HOLLYWOOD IS ON STRIKE! I mean, it was on strike already thanks to the writers but now it’s FAMOUS on strike with the actors! One of the sticking points is about studios purchasing the likenesses of background actors and using them forever with the magic of COMPUTERS (for some reason people like to just call everything A.I. now).
Interestingly, if they don’t get those likeness rights, every background scene will look like this in a few years:
ONE MILLION JONATHAN MAJORS.
Anyway, I fully support the Guilds and their strike, cause man oh man this streaming age is grim.
But all of this background actor talk reminded of something I don’t think I’ve ever talked about here before. Did I ever tell you I was an extra in … the first X-Men movie?
UM NO I DON’T BELIEVE YOU DID
BUCKLE UP, BUDDY.
The year was 1999. I was twenty-three and fancy free in the city of Toronto, working at a bookstore and spending my spare time in an internet cafe that was actually just a bar with a couple of computers in the back. One of the guys who worked there was named Tom. Tom was very handsome and very muscular, so of course he was trying to also be an actor.
One day he was reading some script pages for an audition. I asked what it was for and he said it was something based on a comic. He was auditioning for a guy named “Wolverine.”
WTF
I grabbed the script pages from him and, yup, it was X-Men. The pages weren’t in the final movie—it was a Danger Room scene with Jean, Scott and Logan—but there they were: my favourite comic book characters in an honest-to-god movie script. X-Men was filming in Toronto.
I had to be in it.
If I recall correctly, there was an ad in the back of one of the alt-weeklys for extras needed (x-tras?).

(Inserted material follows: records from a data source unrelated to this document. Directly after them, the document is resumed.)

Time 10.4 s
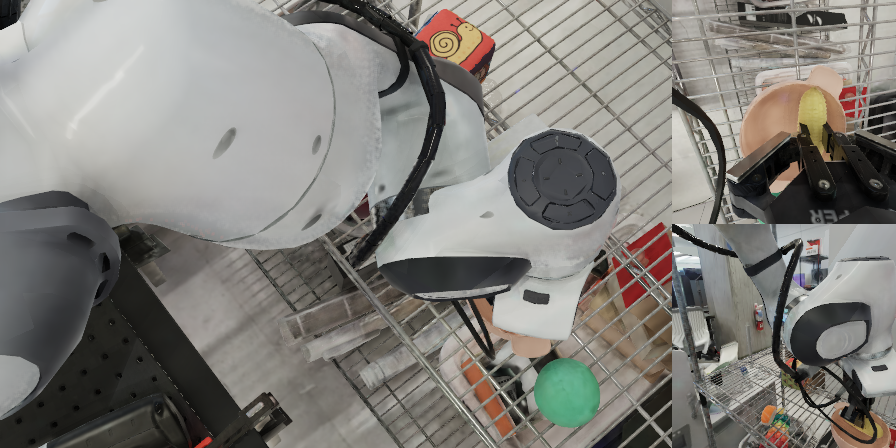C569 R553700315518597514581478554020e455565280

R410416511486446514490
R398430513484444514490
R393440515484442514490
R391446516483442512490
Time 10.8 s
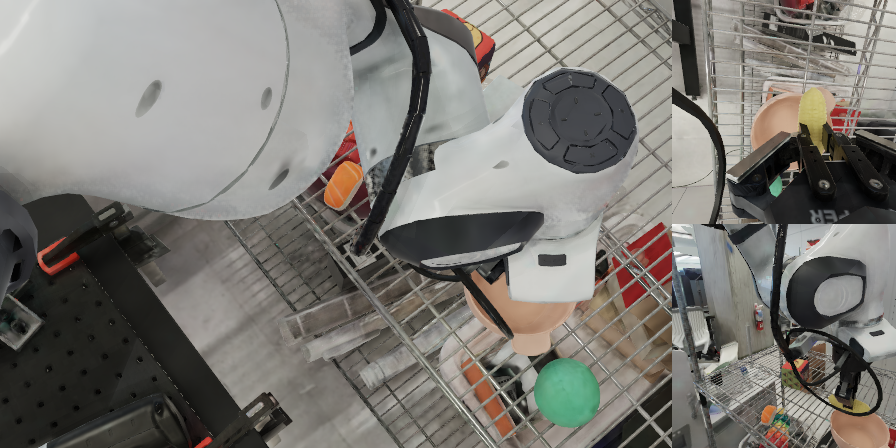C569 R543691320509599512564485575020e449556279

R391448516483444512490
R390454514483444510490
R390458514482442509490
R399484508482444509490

So, my buddy Ben and I went out to get sized up by the movie people. It turned out the scene they were casting was the opening, the flashback scene where young Magneto first displays his powers in a 1944 concentration camp in Poland. The movie people looked me over and said, “you’re perfect.” I know what you’re thinking and, yes, I was a gentile playing a Jew. I apologize to the Jewish community.
They looked at my blue-eyed and fair-haired friend Ben and said, “maybe you’re a Nazi,” but the uniform hung off of him like a child playing dress-up (we were both starving artists), so he sadly didn’t make the cut.
Which meant I was doing this alone now.
It was still X-Men, so I was pretty excited (x-cited?)! I went down to the old warehouse district where they were shooting for my very early call time and they costumed me in old-timey clothes. But before they put me in those clothes they made me wear a big, plastic suit. I asked why and they said, “it’ll keep you dry.” Uh, okay.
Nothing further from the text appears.